Crazy April for the WordPress Platform

In case you haven’t been following the month of April has been a bit of a whirlwind for website owners, specifically those using the WordPress platform. The good news is it’s motivated me to start writing again, not so much here but on our company blog. That being said, let me get you caught up on what’s been going on.

Fortunately, it all started off with my presentation at WordCamp Miami, which was pretty awesome I might add.

It really kicked off with the big challenges presented by the apparent abuse of trust that came from the Social Media Widget plugin.

If you didn’t hear, the original developer of the plugin sold the rights to a marketing firm, who then outsourced it to a freelancer. That freelancer then took it upon himself to inject code into the core of the plugin, so when it was pushed to the repository and notified everyone of updates it injected everyone with the payload. Nasty, I know. Talk about taking all the fun out of hacking, boo for laziness, yay for ingenuity. The obvious downside here being the abuse of trust as I just stated, making you wonder what is being done to address that very apparent vulnerability. What do you think?

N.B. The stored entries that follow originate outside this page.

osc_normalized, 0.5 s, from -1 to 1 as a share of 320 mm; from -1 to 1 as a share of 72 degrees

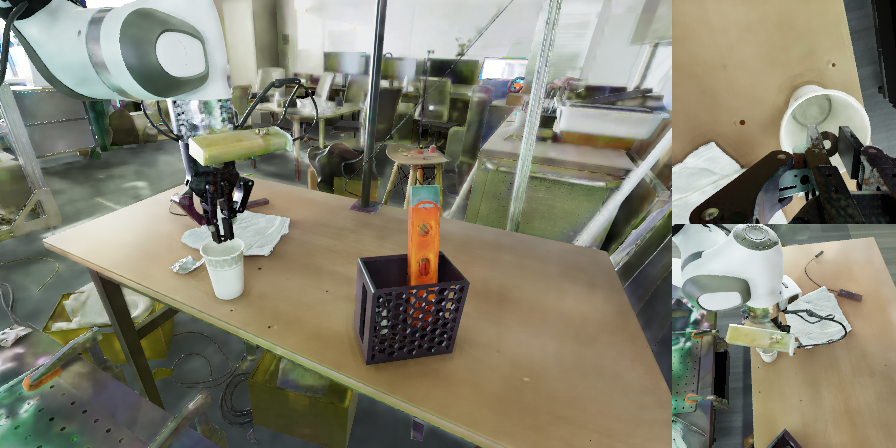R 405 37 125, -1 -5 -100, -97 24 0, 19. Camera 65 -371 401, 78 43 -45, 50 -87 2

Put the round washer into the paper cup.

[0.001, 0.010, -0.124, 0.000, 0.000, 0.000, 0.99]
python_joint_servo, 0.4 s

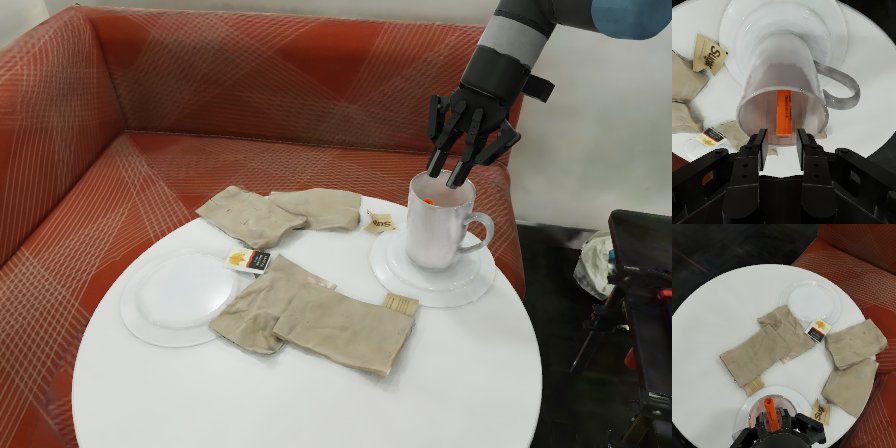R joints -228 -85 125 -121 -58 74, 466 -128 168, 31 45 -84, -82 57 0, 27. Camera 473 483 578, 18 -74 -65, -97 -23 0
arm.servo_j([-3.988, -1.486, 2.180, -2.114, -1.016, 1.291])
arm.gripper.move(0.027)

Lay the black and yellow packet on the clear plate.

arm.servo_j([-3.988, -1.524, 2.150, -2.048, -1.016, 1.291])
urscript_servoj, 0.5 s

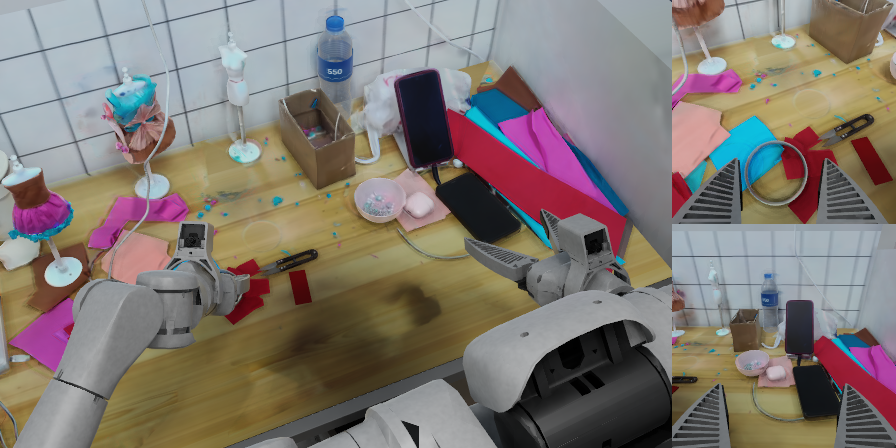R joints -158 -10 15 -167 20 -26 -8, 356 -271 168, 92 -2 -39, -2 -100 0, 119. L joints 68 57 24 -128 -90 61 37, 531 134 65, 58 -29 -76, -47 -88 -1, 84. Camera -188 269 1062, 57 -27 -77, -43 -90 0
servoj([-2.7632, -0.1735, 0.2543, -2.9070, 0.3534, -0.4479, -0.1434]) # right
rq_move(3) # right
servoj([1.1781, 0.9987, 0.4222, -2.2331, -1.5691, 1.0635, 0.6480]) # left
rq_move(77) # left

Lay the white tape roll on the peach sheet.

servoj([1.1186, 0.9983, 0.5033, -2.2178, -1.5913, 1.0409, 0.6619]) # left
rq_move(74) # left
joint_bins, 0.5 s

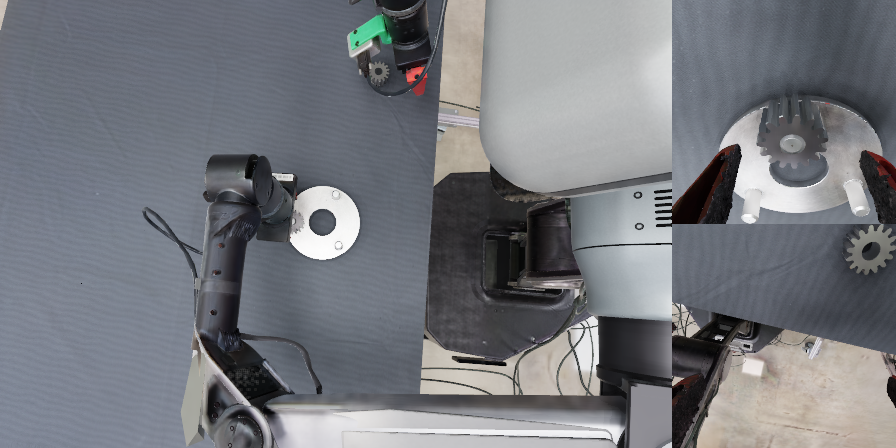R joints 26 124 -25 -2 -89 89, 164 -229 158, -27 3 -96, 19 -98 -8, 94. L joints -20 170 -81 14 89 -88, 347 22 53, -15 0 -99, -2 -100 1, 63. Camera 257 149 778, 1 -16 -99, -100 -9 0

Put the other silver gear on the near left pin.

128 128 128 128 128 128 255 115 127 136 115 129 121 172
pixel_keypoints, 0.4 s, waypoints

Then the middle of the month really kicked off with some awesome brute-force attacks.

It seemed to be well coordinated and kicked off by a public note from HostGator that got the entire community fired up, in a good way. For the longest time we have been talking about web-based brute force attacks, and many would argue that it was too unlikely because of the technological challenges involved, specifically network latency. I’d say this was a pretty good example of how little that really matters these days.

The interesting bit of it all was the scale of the attack, but then you started to see all this funny business by security professionals blowing their speculations out of their water. There is a big difference saying that there is a large scale brute force attack going on, something fundamentally different to say there is an attack and they’re aiming to do X, especially without tangible data to back it up. The good news is we were able to capture some good data during that week of attacks that made for an interesting report.

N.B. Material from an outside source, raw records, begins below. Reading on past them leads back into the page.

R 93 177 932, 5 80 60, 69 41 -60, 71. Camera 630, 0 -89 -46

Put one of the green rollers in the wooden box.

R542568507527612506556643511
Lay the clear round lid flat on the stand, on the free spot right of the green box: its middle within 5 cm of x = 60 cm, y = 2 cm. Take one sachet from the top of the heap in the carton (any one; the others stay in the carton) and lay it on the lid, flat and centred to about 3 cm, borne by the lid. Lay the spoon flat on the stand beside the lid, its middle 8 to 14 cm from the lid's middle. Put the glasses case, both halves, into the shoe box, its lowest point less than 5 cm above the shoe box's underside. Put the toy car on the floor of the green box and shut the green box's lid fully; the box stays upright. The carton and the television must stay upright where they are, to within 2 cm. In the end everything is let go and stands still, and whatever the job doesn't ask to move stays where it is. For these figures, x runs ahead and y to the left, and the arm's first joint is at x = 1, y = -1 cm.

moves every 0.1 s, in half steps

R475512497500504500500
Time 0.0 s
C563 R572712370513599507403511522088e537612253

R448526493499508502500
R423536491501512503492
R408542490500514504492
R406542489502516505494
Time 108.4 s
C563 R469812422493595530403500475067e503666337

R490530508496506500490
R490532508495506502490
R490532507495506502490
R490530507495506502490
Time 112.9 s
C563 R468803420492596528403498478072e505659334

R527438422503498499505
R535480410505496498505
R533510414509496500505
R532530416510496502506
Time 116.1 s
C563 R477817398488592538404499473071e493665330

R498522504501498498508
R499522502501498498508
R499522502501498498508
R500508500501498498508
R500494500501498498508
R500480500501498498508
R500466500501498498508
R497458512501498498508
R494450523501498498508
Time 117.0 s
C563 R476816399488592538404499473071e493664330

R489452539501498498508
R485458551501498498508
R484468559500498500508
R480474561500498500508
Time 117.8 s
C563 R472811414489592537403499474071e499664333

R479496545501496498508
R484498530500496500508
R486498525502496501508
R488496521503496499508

These issues did generate a lot of good content, two posts I particular liked were by Ipstenu and were on False Security and Two Factor Authentication. You should read them.

Then finally, as the month had not just whooped our behinds, two of the most popular caching plugins are found to have a very serious vulnerability that allows for Remote Command Execution (RCE).

What you didn’t hear most WAF companies say is that this attack was particular dangerous because of hard it is to track it, it was exploiting the commenting system built within WordPress and if you have spent any time looking at logs you know that those footprints, for comments, are very small. Regardless, the authors got praise for their response and the person disclosing got flack for disclosing the way he did, which was publicly. On that note, I do caution folks to be grateful he disclosed on the WordPress forums, had he gone underground or disclosed on other sources like SecLists it would have probably been blown out of proportion before it was ever fixed, making for somem sleepless nights.

All in all, as you might imagine, it was an interesting time for all.